Friday, November 7, 2025
Friday, November 7, 2025

BUT CAN THEY AFFORD IT?: ‘Buy now, pay later’ users surge in US

When Leondra Garrett wanted to stock up on three new pairs of shoes early last year, the North Carolina resident split a $161 online purchase into four installments through a “buy now, pay later” service, in what seemed like a convenient deal.

Now, she admits she should have read the small print about missed payments.

When the buy now, pay later (BNPL) provider tried to withdraw a payment from Garrett’s bank account a few months later, she didn’t have enough funds to cover it. Soon after, the 42-year-old was charged $40 in penalties and her credit score dropped 10 points to 650, a reading generally classified as ‘fair’.

“It’s important for consumers to always read the fine print and we don’t always do it,” said Garrett, a community organizer from Charlotte.

So-called buy now, pay later services – offered by providers such as Affirm Holdings Inc, Klarna, Afterpay Ltd and PayPal Holding Inc’s “Pay In 4” – have blossomed across retail websites during the coronavirus pandemic as people have turned more to shopping online.

Yet the ease with which many shoppers can make purchases is worrying some regulators around the world, who fear consumers may be spending more than they can afford.

Nearly 40 percent of US consumers who used “buy now, pay later” have missed more than one payment, and 72 percent of those saw their credit score decline, according to a study by Credit Karma, which offers customers credit score checking for free.

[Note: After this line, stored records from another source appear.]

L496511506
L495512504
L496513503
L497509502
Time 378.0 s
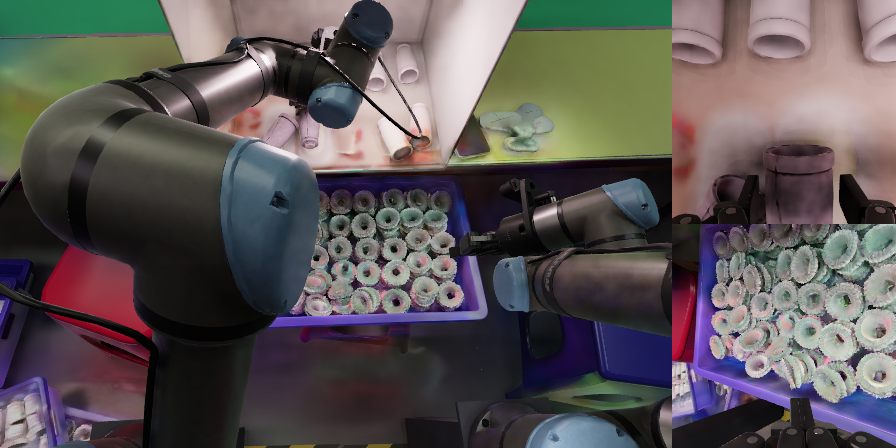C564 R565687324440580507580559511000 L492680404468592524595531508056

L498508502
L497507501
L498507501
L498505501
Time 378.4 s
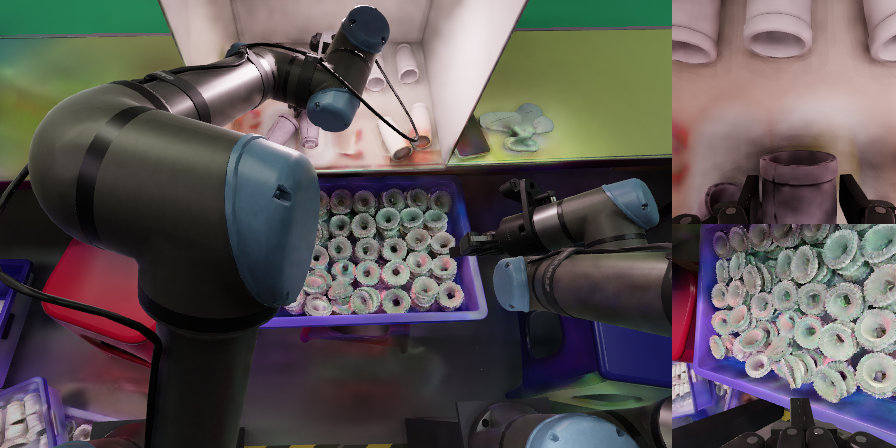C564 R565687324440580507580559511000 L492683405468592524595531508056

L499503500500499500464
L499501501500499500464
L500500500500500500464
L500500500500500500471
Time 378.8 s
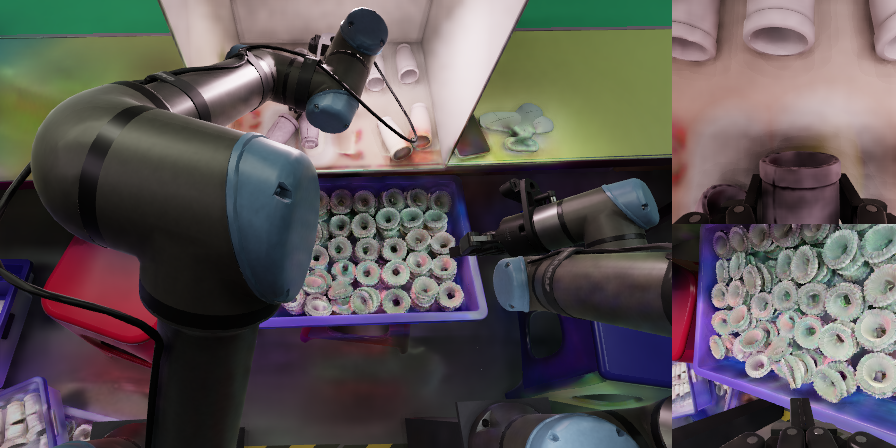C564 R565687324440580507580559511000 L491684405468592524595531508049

The study, conducted for Reuters, surveyed 1,038 adult consumers in the United States to gauge interest in “buy now, pay later” and found 42 percent of respondents had used the service before.

“The percentage of consumers missing payments is remarkable and not as low as you would expect,” said Gannesh Bharadhwaj, general manager for credit cards at Credit Karma.

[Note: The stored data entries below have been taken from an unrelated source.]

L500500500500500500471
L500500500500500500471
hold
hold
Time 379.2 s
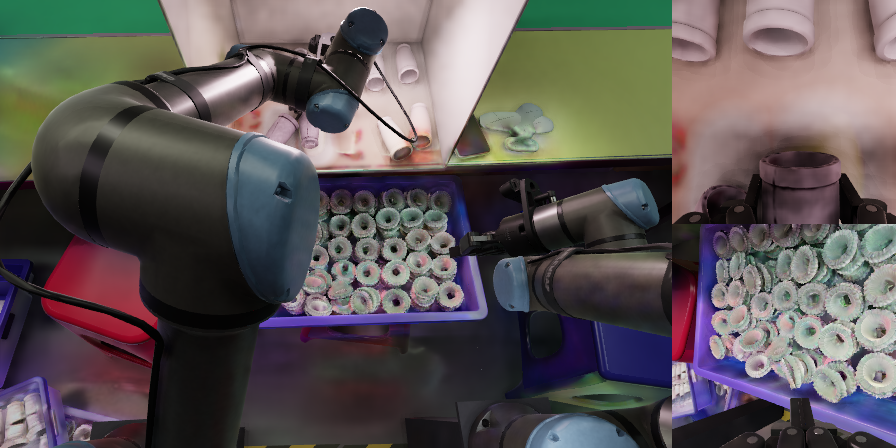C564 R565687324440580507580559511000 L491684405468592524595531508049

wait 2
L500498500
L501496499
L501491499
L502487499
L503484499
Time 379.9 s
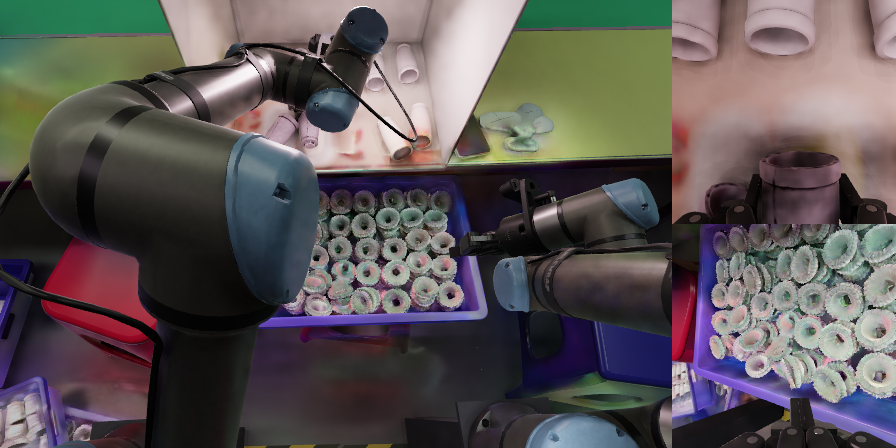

“When you make something so convenient, people may not be really thinking, ‘Do I have the budget? Can I afford this payment?’ You get more of that impulse-shopping behavior that leads to realizing they may not be able to make the payment.”

A lower credit score signals to lenders that a consumer may be higher risk and makes it harder for the consumer to borrow, whether to secure a mortgage or a new credit card. It can even make it more difficult for a consumer to set up utility accounts or find housing, as landlords will generally conduct credit score checks before renting out apartments.

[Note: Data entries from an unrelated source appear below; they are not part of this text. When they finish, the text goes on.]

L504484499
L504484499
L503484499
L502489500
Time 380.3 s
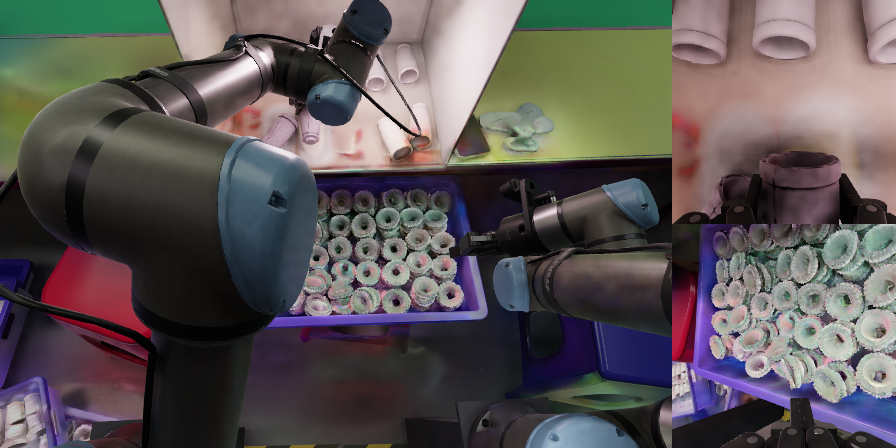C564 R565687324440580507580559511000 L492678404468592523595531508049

Management consultants Oliver Wyman estimate BNPL firms facilitated between $20 billion-25 billion in transactions in the United States last year, although analyst estimates on the size of the BNPL industry vary because it is relatively new and some of the companies are private. Individually, they described explosive growth last year as their services became more prevalent.

Australia-based Afterpay said it saw active US customers more than double to 6.5 million in the fiscal year ended June 30, 2020, and its sales more than tripled in the July-September quarter from a year earlier.

Over half of Afterpay’s customers in the United States are millennials, aged 25 to 40 yearsold, it said.

BNPL models vary, with some companies earning most profits by collecting fees from merchants at the point of sale, and others charging interest and late fees to consumers. They say their services help merchants to boost sales and consumers to buy things they need, and cause less financial damage than credit cards because of restrictions they impose.

Nonetheless, regulators in Britain and Australia are reviewing or tightening rules around the industry. BNPL service providers, classified as fintech companies, should be subject to stricter rules more like banks, some regulators say.